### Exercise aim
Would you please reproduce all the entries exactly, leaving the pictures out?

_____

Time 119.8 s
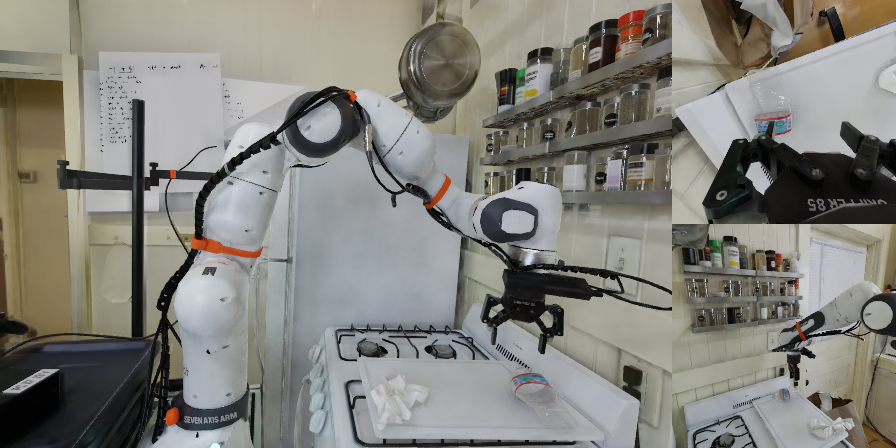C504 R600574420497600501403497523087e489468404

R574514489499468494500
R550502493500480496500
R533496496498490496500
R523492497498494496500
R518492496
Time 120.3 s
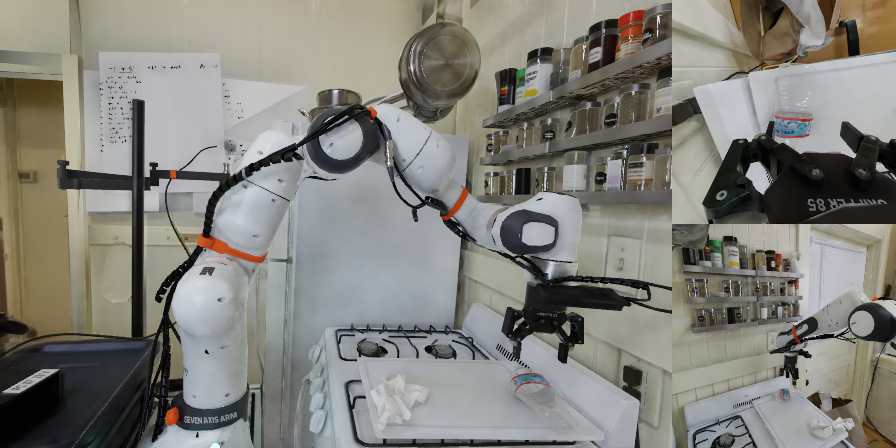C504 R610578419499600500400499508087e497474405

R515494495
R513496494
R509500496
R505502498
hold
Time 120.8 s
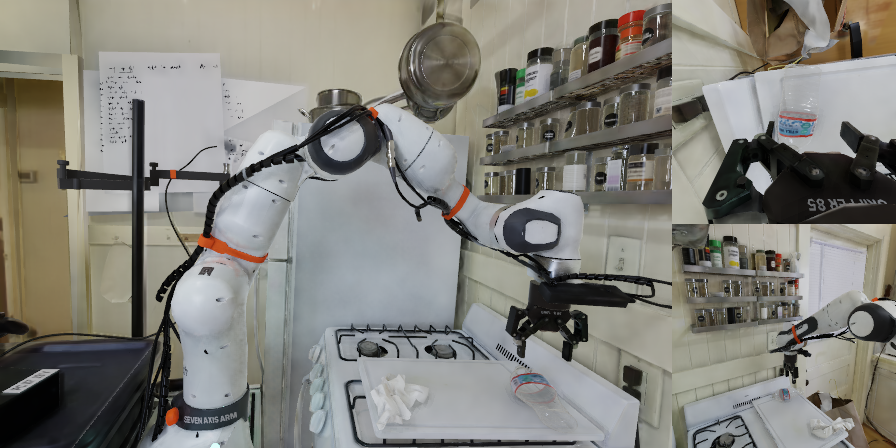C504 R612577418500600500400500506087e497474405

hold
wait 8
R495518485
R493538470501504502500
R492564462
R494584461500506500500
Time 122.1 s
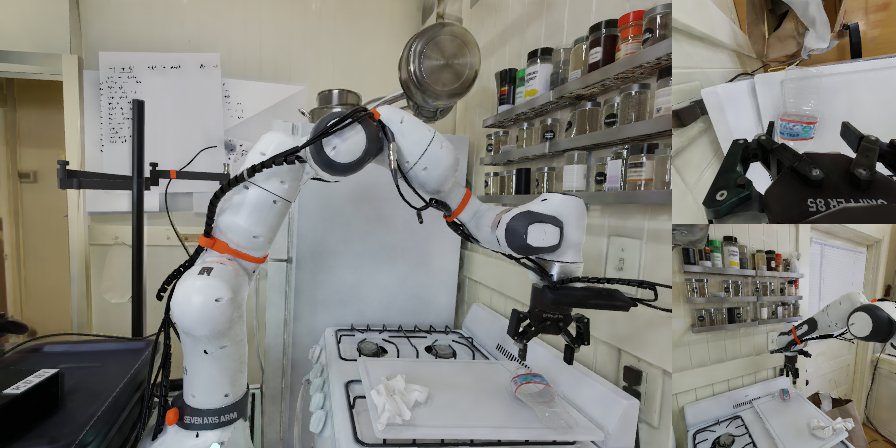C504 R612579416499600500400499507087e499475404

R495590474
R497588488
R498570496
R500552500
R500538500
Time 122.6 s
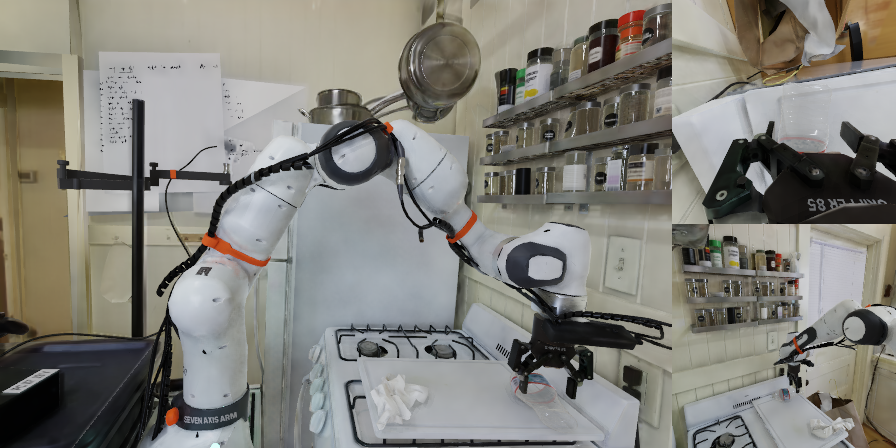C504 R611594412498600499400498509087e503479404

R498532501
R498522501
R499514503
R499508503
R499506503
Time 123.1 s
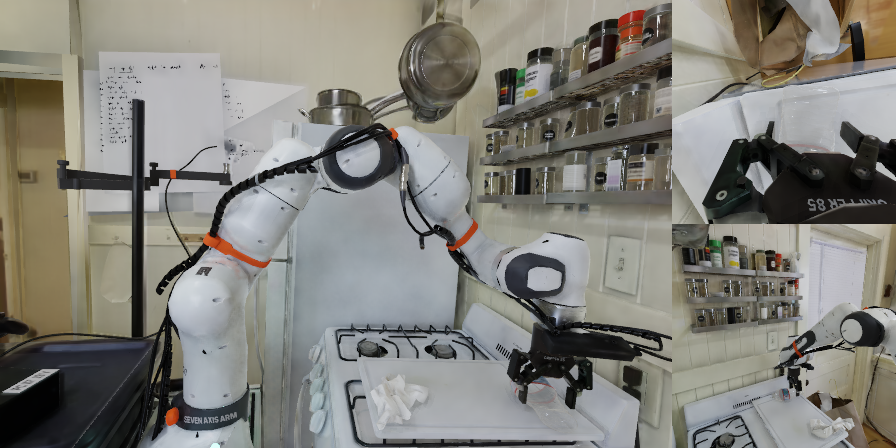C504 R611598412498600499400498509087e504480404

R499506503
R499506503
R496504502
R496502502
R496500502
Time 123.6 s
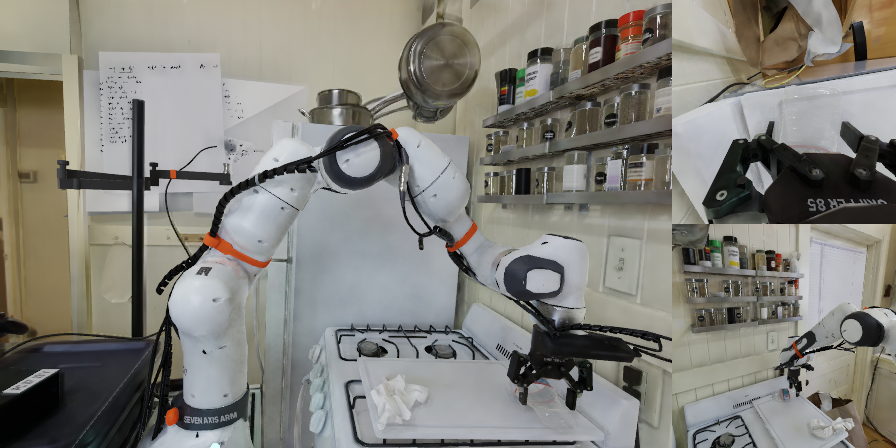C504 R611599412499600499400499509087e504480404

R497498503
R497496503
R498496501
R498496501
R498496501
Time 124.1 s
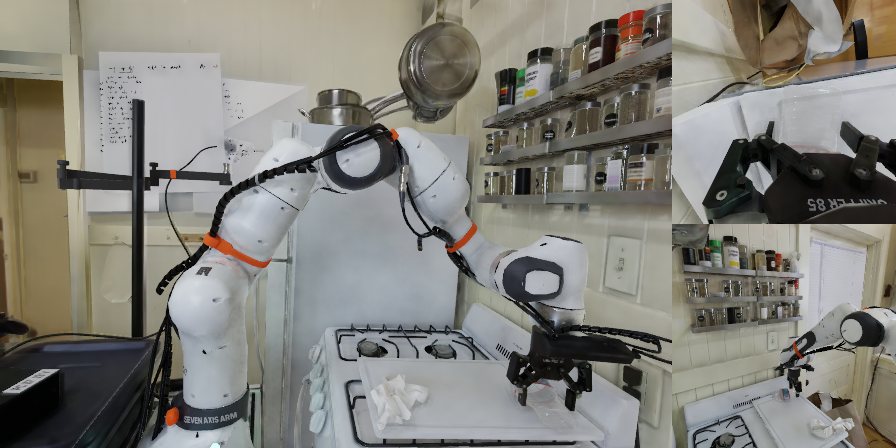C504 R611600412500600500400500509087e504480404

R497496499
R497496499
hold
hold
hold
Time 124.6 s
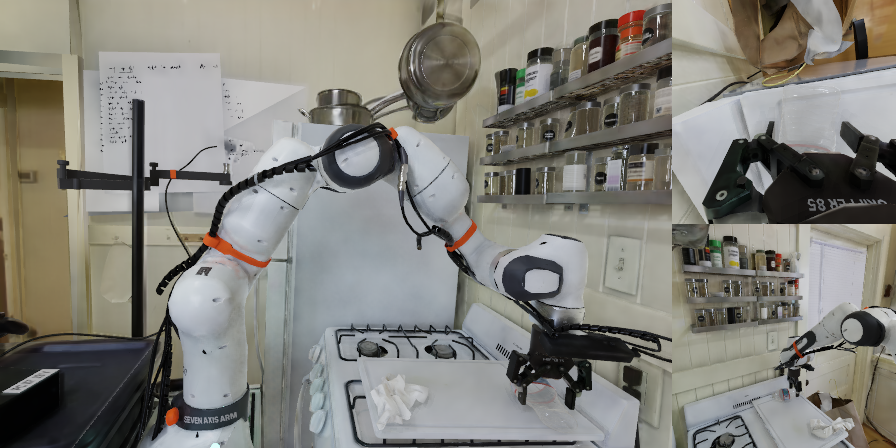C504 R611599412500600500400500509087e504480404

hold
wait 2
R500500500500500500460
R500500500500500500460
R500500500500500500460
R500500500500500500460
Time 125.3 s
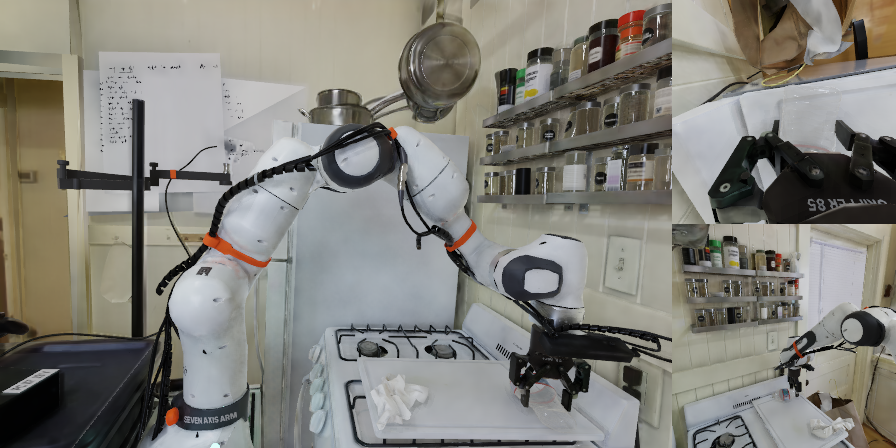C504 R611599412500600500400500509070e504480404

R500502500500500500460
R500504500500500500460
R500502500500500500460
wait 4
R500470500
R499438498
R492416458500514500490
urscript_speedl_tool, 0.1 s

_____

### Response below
Time 119.8 s
C504 R600574420497600501403497523087e489468404

R574514489499468494500
R550502493500480496500
R533496496498490496500
R523492497498494496500
R518492496
Time 120.3 s
C504 R610578419499600500400499508087e497474405

R515494495
R513496494
R509500496
R505502498
hold
Time 120.8 s
C504 R612577418500600500400500506087e497474405

hold
wait 8
R495518485
R493538470501504502500
R492564462
R494584461500506500500
Time 122.1 s
C504 R612579416499600500400499507087e499475404

R495590474
R497588488
R498570496
R500552500
R500538500
Time 122.6 s
C504 R611594412498600499400498509087e503479404

R498532501
R498522501
R499514503
R499508503
R499506503
Time 123.1 s
C504 R611598412498600499400498509087e504480404

R499506503
R499506503
R496504502
R496502502
R496500502
Time 123.6 s
C504 R611599412499600499400499509087e504480404

R497498503
R497496503
R498496501
R498496501
R498496501
Time 124.1 s
C504 R611600412500600500400500509087e504480404

R497496499
R497496499
hold
hold
hold
Time 124.6 s
C504 R611599412500600500400500509087e504480404

hold
wait 2
R500500500500500500460
R500500500500500500460
R500500500500500500460
R500500500500500500460
Time 125.3 s
C504 R611599412500600500400500509070e504480404

R500502500500500500460
R500504500500500500460
R500502500500500500460
wait 4
R500470500
R499438498
R492416458500514500490
urscript_speedl_tool, 0.1 s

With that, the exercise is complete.